Jim Jasper, now well into his seventh decade, is such a voice of nut world wisdom going back to the first plantings at Stewart & Jasper Orchards. It was 1957 and the orchard was 100 acres. Today, working with 150 other growers, the firm cultivates 2,000 acres where it grows/hulls/shells/processes some 50 million pounds annually.

“I was 11 or 12 years old, right there during Christmas planting the initial orchard with the big kids. In those days, everybody worked regardless of age,” he remembers. “We still grow primarily almonds along with a few walnuts and some cherries, but our primary business is processing and marketing and adding retail value. We’re a complete vertically integrated company.”

As such, “We basically take care of our neighbors and have been doing so for many years processing almonds grown from Chico down to Bakersfield. Probably 75% of the almonds we process come from maybe 20-25 miles from our facilities in the San Joaquin Valley. We have a good grower base and year-in, year-out, they come back. Over 90% of what goes through our facilities today comes from our neighboring orchards while the other 8-10% comes off of our own trees.

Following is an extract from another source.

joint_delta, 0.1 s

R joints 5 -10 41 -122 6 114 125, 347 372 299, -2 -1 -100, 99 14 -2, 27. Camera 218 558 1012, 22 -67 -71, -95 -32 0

Historically, Stewart & Jasper has grown Nonpareil as its main variety. “When you plant those, you have to pollinate and probably the most popular variety now is a Monterey, although we have half a dozen varieties of pollinators.

“The up-and-coming varieties are self-pollinating, so instead of planting two varieties, you only need one and the most prominent today is the Independence. It arrived about 2010 and a major portion of plantings in California are now Independence. We’ve heavily planted in it, about 500 acres, although we’ve planted varieties that don’t all get harvested at the same time. Independence gets harvested early in the season along with Non-pareils, but you like to have other varieties that can extend your harvest a bit.”

‘We’ve been fortunate’

While solutions are being sought for myriad problems in growing tree nuts in California, Jasper remains positive.

“We’ve been fortunate to grow with the industry — but not outgrow the industry. We’ve always had about two percent of the industry and several years ago when the billion-pound mark was set, our company and our growers were dealing with 20 million pounds. By about 2010, when the industry went from one to two billion pounds, we were handling 40 million pounds. And, if needed, 60 million pounds is possible as we’ve grown with the industry…threefold over what it was 20 years ago.”

While he has witnessed unimagined growth, he’s also seen a lot of change. First off, the work force. “We have tremendous workers, some of whom have worked here for almost as many years as I have. Between August and November when much of the harvest is going on, we nearly double our workforce, but our regular core of employees has been with us for years.”

While loyal employees are a plus for his successful company, he cites some firms that are getting out of the business. “Water is a major challenge. California may have ideal soil, but without water, agricultural production ceases. We’re thinking we may lose about 5% of our production from the previous year because orchards are being removed.”

The tree nut veteran acknowledges the negatives and then says: “Our industry is changing and we must change with it in order to persevere. The political climate and regulations make it hard to do a lot of things. It’s never going to go back to the old days and how much easier it was then to run a business, but we have a younger group coming in now to move things forward despite the obstacles.”